21 . The cell or population of cells of any one of claims 1-20 , wherein the cleavage resistant CD16 variant comprises an amino acid tag.
22 . The cell or population of cells of claim 21 , wherein the amino acid tag is present on the amino terminus of the CD16 polypeptide.
23 . The cell or population of cells of claim 21 , wherein the amino acid tag is present on the carboxy terminus of the CD16 polypeptide.
24 . The cell or population of cells of any one of claims 21-23 , wherein the amino acid tag is a 6xHis (HHHHHH) tag or a myc tag (EQKLISEEDL).
25 . The cell or population of cells of any one of claims 1-24 , wherein the cell or population of cells are natural killer cells.
26 . The cell or population of cells of claim 25 , wherein the natural killer cells are placental-derived natural killer cells.
27 . The cell or population of cells of claim 26 , wherein the placental-derived natural killer (NK) cells are CYNK cells.
28 . The cell or population of cells of claim 25 , wherein the CYNK cells are placental CD34+ cell-derived natural killer (NK) cells.
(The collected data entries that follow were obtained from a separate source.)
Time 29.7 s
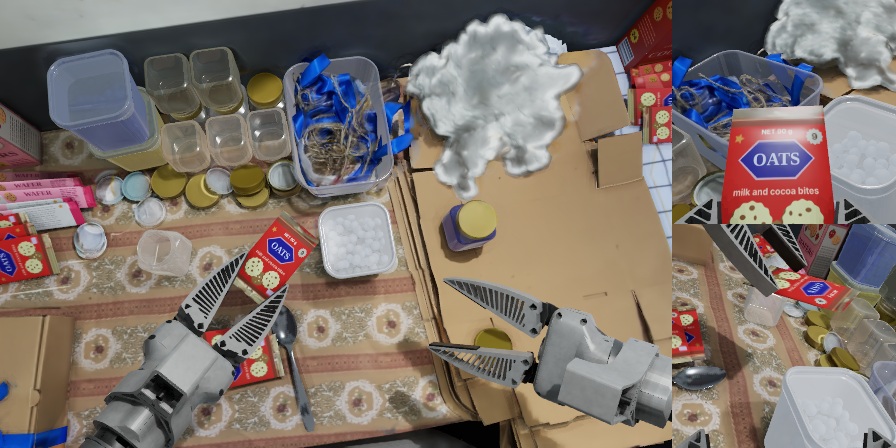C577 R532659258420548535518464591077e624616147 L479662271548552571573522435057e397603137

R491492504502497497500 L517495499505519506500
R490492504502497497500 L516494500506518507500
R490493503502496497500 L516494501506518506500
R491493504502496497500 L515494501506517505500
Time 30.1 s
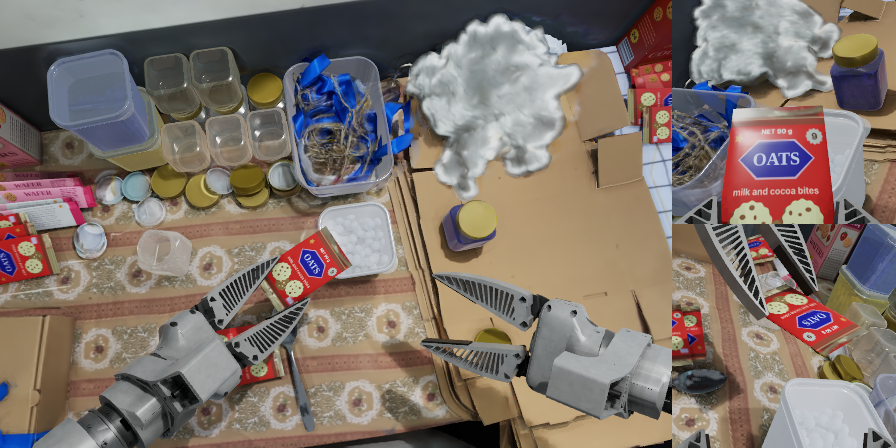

29 . The cell or population of cells of any one of claims 1-28 , wherein the CYNK cells are characterized by expression of one or more markers selected from the group consisting of FGFBP2, GZMH, CCL3L3, GZMM, CXCR4, ZEB2, KLF2, LITAF, RORA, LYAR, CNOT1, IFNG, DUSP2, ATG2A, CD7, PMAIP1, PPP2R5C, NR4A2, ZFP36L2, PIK3R1, KLRF1, SNHG9, MT2A, RGS2, CHD1, DUSP1, EML4, ZFP36, ZC3H12A, DNAJB6, SBDS, IRF1, TSC22D3, TSPYL2, PNRC1, ISCA1, JUNB, WHAMM, RICTOR, TNFAIP3, EPC1, MVD, CLK1, ARL4C, REL, KMT2E, YPEL5, AMD1, BTG2, and IDS which is lower than expression of said markers in peripheral blood natural killer cells and/or expression of one or more markers selected from the group consisting of NDFIP2, LINC00996, MAL, CCL1, MB, SPINK2, C15orf48, CAMK1, KLRC1, TNFSF10, TNFRSF18, IL32, CAPG, AC092580.4, S100A11, TNFRSF4, ENO1, FCER1G, CCND2, KRT81, MRPS6, ANXA2, PTGER2, GLO1, HAVCR2, PYCARD, LAT2, SLC16A3, COTL1, PKM, TALDO1, CD96, NCR3, KRT86, STMN1, LTB, ARPC1B, ARPC5, FKBP1A, TIMP1, GZMK, CD59, PGK1, RGS10, EVL, RAC2, LGALS1, ITGB7, TUBB, PGAM1, PRF1, GZMB, IL2RB, KLRC2, and KLRB1 which is higher than expression of said markers in peripheral blood natural killer cells.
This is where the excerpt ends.